2016年12月28日 デザイン

そのボタン、ほんとに押せる?スマホデバイスにおけるボタンのプラクティス

こんにちは。デザイナーの武本です。
スマホアプリやスマホサイトだと、「このボタン、押せる!」と直感的にわかるデザインである事が重要です。では、どうすれば「押せる」ボタンになるでしょう?私がいつも注意している点を、アプリやデザインガイドラインを参照にしつつ紹介します。

目次

 

1.ボタンのサイズ

一番スタンダードな、長方形のボタンを作る事を考えましょう。
何も考えずに作るとこんな感じ。
img-01
適当に描いた四角形の上に、「ボタン」と書いただけ。ボタンには見えませんね。

まずは最適な大きさを考えましょう。
横幅はbodyのwidthいっぱいにするとして、縦幅はどれくらい確保すればいいのか?

いくつかアプリを見てみましょう。
Amazonのカートではボタン縦幅は47px、メルカリは44px、Money forwardのログイン画面は44pxです。
img-02
上記からもわかる通り、”ボタンの標準サイズは44px”とされています。

img-03
縦幅を44pxにしてみました。スマートになった印象ですが、タップできるサイズを十分確保しています。

ちなみにGoogleのMaterial designでは36dpを確保していればOKのようですが、この縦幅で横幅をbodyのwidthいっぱいにすると、なんか細えな〜って感じになります。
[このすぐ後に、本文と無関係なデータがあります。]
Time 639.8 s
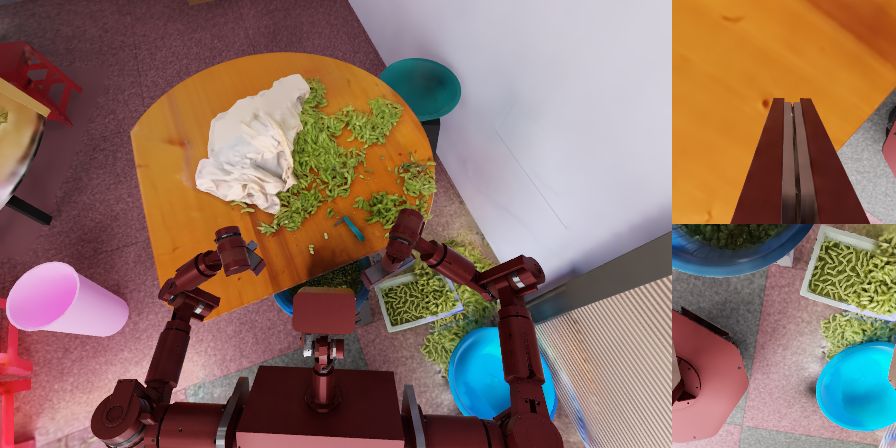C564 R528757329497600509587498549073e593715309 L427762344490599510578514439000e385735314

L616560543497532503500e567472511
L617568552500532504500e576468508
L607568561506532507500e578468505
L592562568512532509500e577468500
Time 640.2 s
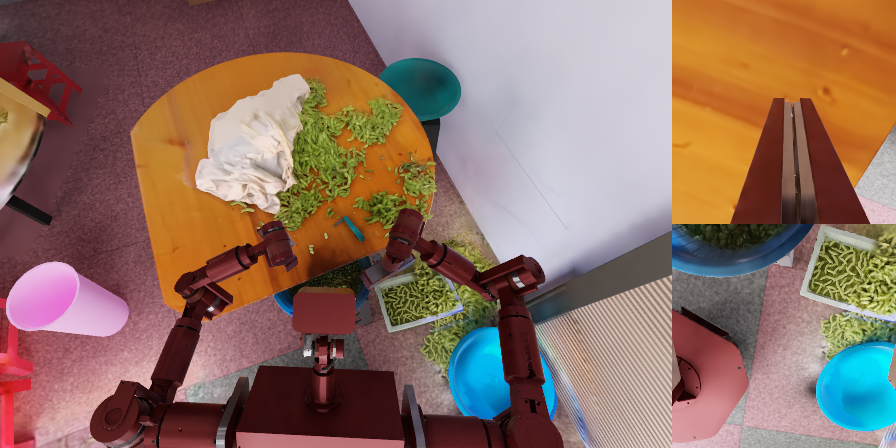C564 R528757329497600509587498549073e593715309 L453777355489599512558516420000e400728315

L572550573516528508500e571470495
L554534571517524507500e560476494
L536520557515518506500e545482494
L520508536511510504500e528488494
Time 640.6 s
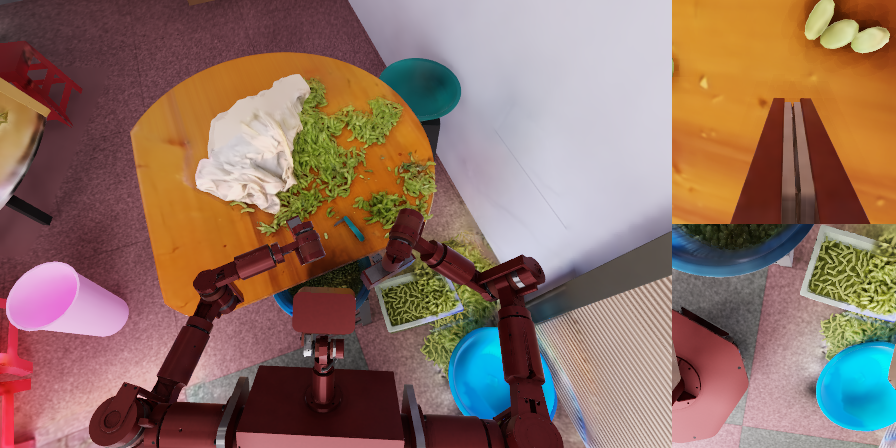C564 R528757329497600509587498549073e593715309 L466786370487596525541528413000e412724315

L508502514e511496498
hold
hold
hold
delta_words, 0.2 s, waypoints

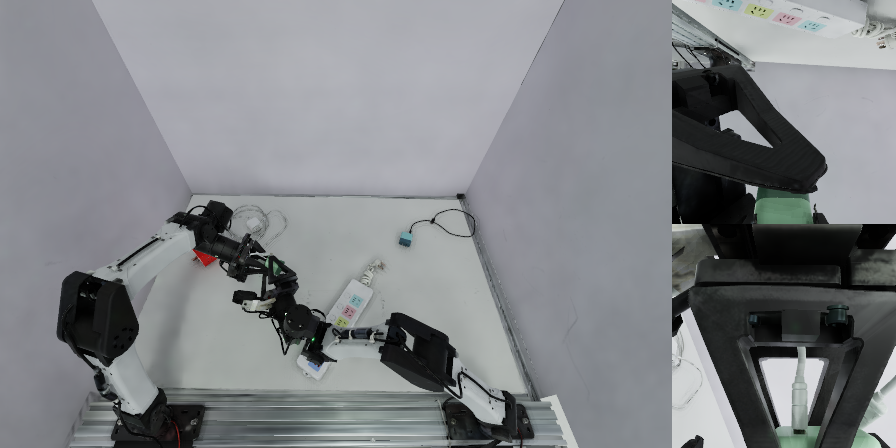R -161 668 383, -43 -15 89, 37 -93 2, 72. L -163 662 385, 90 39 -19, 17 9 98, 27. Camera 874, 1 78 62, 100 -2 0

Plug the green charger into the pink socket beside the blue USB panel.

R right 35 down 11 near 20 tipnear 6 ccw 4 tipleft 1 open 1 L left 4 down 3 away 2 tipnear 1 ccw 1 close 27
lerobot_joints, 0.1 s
横幅がもっと小さければ問題ないんですが。

2.色

サイトのイメージカラーがある場合はその色を使うのでいいかと思います。特にそういうのがない場合、「登録」「次へ」などのポジティブな動きのボタンは青系統にするのが一般的です。他にオレンジ、緑などもよく使われますね。
反対に、「修正」「前へ戻る」などのネガティブな動きのボタンの場合はグレー系統がいいかと思います。
img-04
上三つは、上から #448aff、#f9a825、#00c853。一番下は #cccにフォントカラーは#777。

3.角丸

角丸はある場合と無い場合がありますが、直角の場合はページ内の他の要素に似ないように気をつける必要があります。角丸をつけた方が楽にボタンらしさを出せるので、今回はつけてみましょう。複数のアプリやサイトを調べると、4px〜12pxくらいが多いです。
img-05
上から4px、6px、8px、12px。今回は6pxで作ってみます。

4.シャドウ

フラットデザインのページであればここまででもまあ大丈夫だと思います。
ですが、もう少し押せる感じにしましょう。シャドウをつけます。
img-06
これは、box-shadow:0px 1px 0px 2px rgb(0,0,0,0.65);をつけてみました。

5.グラデーション

シャドウをつけない場合は、グラデーションをつけてみてもいいですね。
img-07
PhotoshopからCSSをコピーすると、
background-image: -moz-linear-gradient( 90deg, rgb(68,138,255) 0%, rgb(130,177,255) 100%);
background-image: -webkit-linear-gradient( 90deg, rgb(68,138,255) 0%, rgb(130,177,255) 100%);
background-image: -ms-linear-gradient( 90deg, rgb(68,138,255) 0%, rgb(130,177,255) 100%);
という感じです。

シャドウをつけるかグラデーションをつけるかは、ページ全体のデザインに合わせて決めるのがいいかと思います。ただ、最近の傾向としてグラデーションは使わなれなくなってきているので、今回はシャドウをつけてみます。

6.完成

ネガティブボタンと並べて、「登録」「修正」という文言をつけてみました。
img-08
横幅が長すぎて気になる場合は、左右に並べてみてもいいかと思います。
img-09
Material designでは左右に並べる場合、「右をポジティブにすべし」としています。かなり押せるようになったのではないでしょうか。

【まとめ】

  • 縦幅は44px以上に。横幅が狭いボタンでも、最低36dp以上は確保。
  • ポジティブなボタンなら青・オレンジ・緑などの明るい色、ネガティブなボタンなら灰色などの暗い色がベター。
  • 角丸は4〜12pxの間で設定。6px or 8px がベター。
  • 他要素から浮き立たせる為に、シャドウかグラデーションをつける。
  • 左右に並べる場合には、右側にポジティブなボタンを設置する。

 

【番外編・押せないボタン】

ボタンが非活性である事をユーザーに明示したい場合も多々あります。その場合は以下の2パターンの方法が考えられます。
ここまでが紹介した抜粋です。